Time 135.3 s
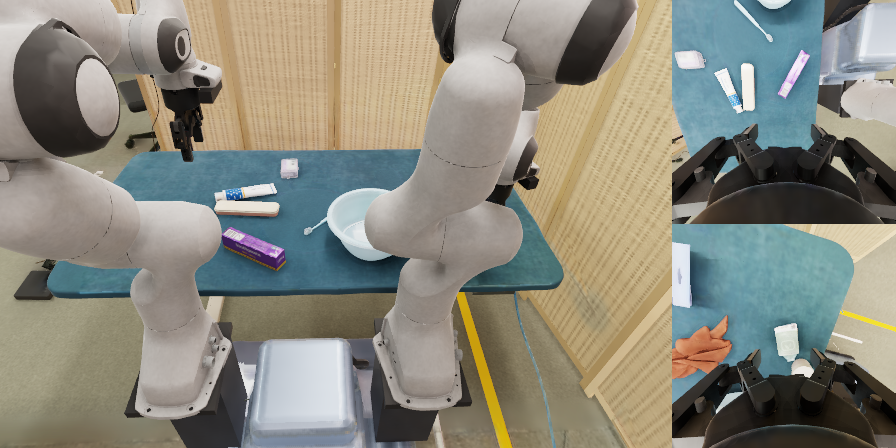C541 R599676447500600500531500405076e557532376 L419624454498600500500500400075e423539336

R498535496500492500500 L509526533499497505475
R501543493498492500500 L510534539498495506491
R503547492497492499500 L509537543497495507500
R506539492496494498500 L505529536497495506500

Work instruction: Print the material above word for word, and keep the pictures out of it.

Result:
Time 135.3 s
C541 R599676447500600500531500405076e557532376 L419624454498600500500500400075e423539336

R498535496500492500500 L509526533499497505475
R501543493498492500500 L510534539498495506491
R503547492497492499500 L509537543497495507500
R506539492496494498500 L505529536497495506500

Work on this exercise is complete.